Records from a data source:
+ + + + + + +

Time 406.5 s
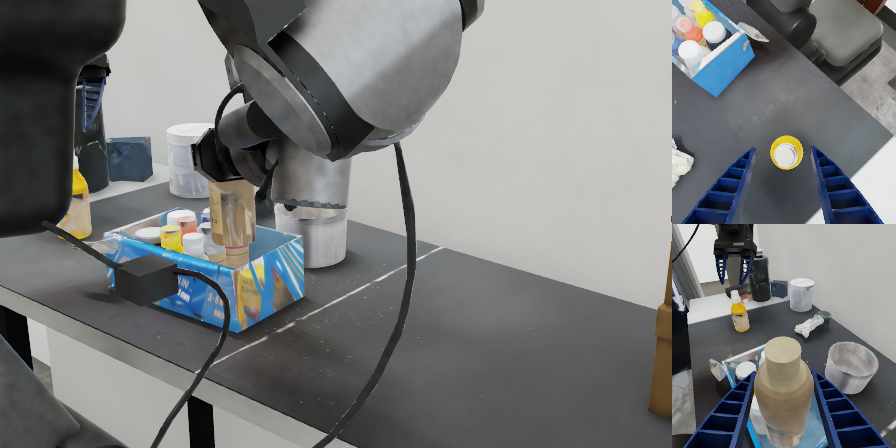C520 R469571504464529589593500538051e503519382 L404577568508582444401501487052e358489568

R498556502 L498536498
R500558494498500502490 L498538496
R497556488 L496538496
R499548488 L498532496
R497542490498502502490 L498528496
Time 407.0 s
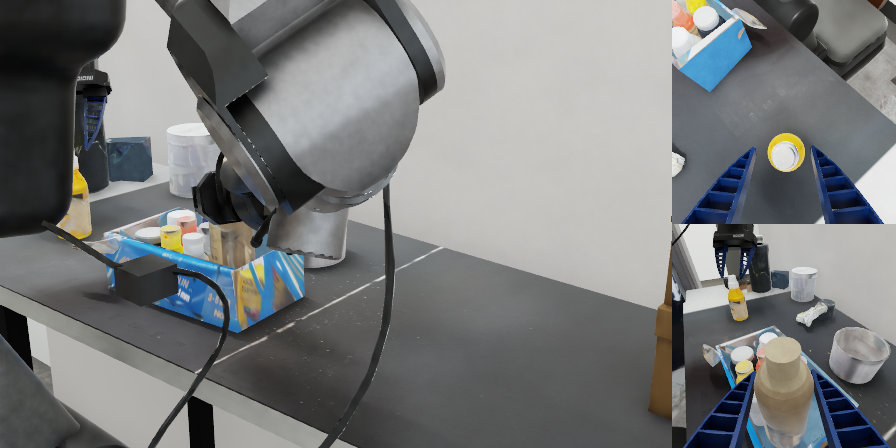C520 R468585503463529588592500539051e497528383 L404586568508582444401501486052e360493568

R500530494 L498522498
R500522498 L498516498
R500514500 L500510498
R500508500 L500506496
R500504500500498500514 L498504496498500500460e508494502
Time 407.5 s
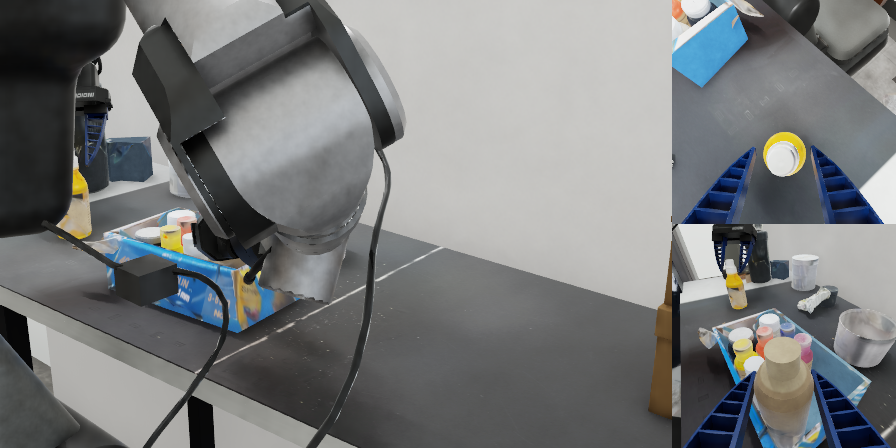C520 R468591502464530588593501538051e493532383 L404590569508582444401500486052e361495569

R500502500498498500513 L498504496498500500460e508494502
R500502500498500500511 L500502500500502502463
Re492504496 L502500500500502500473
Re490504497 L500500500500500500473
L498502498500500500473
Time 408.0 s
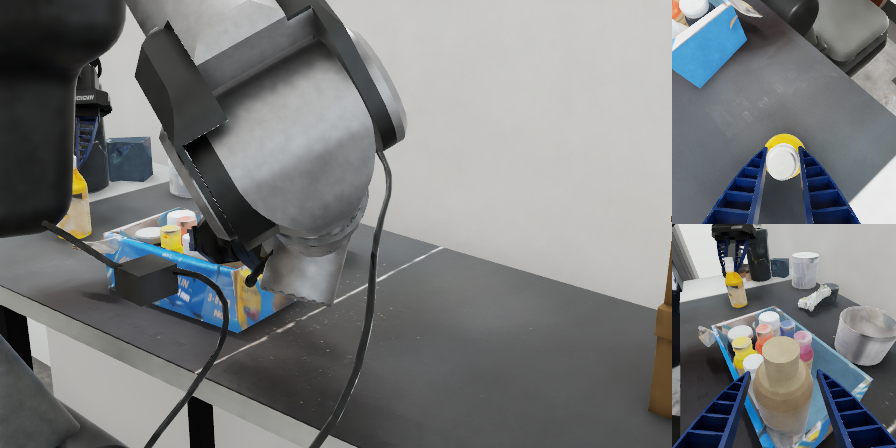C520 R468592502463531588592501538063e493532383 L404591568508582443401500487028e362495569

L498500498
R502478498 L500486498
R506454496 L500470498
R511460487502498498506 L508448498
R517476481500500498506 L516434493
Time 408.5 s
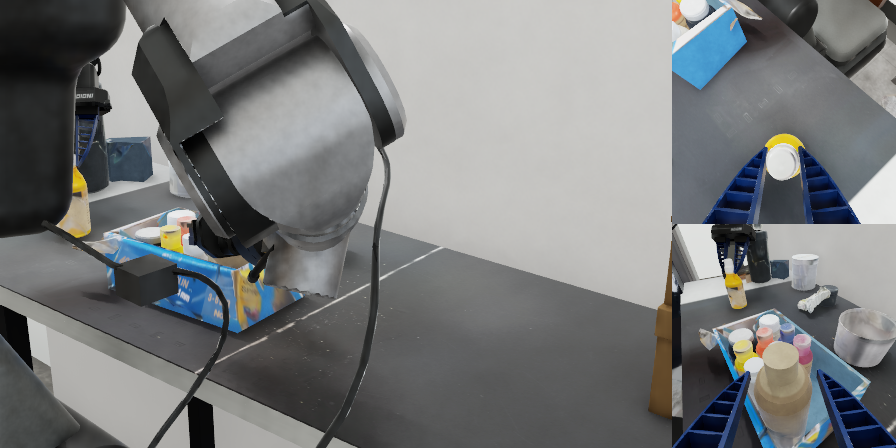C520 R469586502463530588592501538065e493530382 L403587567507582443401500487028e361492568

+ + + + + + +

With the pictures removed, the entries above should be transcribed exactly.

Time 406.5 s
C520 R469571504464529589593500538051e503519382 L404577568508582444401501487052e358489568

R498556502 L498536498
R500558494498500502490 L498538496
R497556488 L496538496
R499548488 L498532496
R497542490498502502490 L498528496
Time 407.0 s
C520 R468585503463529588592500539051e497528383 L404586568508582444401501486052e360493568

R500530494 L498522498
R500522498 L498516498
R500514500 L500510498
R500508500 L500506496
R500504500500498500514 L498504496498500500460e508494502
Time 407.5 s
C520 R468591502464530588593501538051e493532383 L404590569508582444401500486052e361495569

R500502500498498500513 L498504496498500500460e508494502
R500502500498500500511 L500502500500502502463
Re492504496 L502500500500502500473
Re490504497 L500500500500500500473
L498502498500500500473
Time 408.0 s
C520 R468592502463531588592501538063e493532383 L404591568508582443401500487028e362495569

L498500498
R502478498 L500486498
R506454496 L500470498
R511460487502498498506 L508448498
R517476481500500498506 L516434493
Time 408.5 s
C520 R469586502463530588592501538065e493530382 L403587567507582443401500487028e361492568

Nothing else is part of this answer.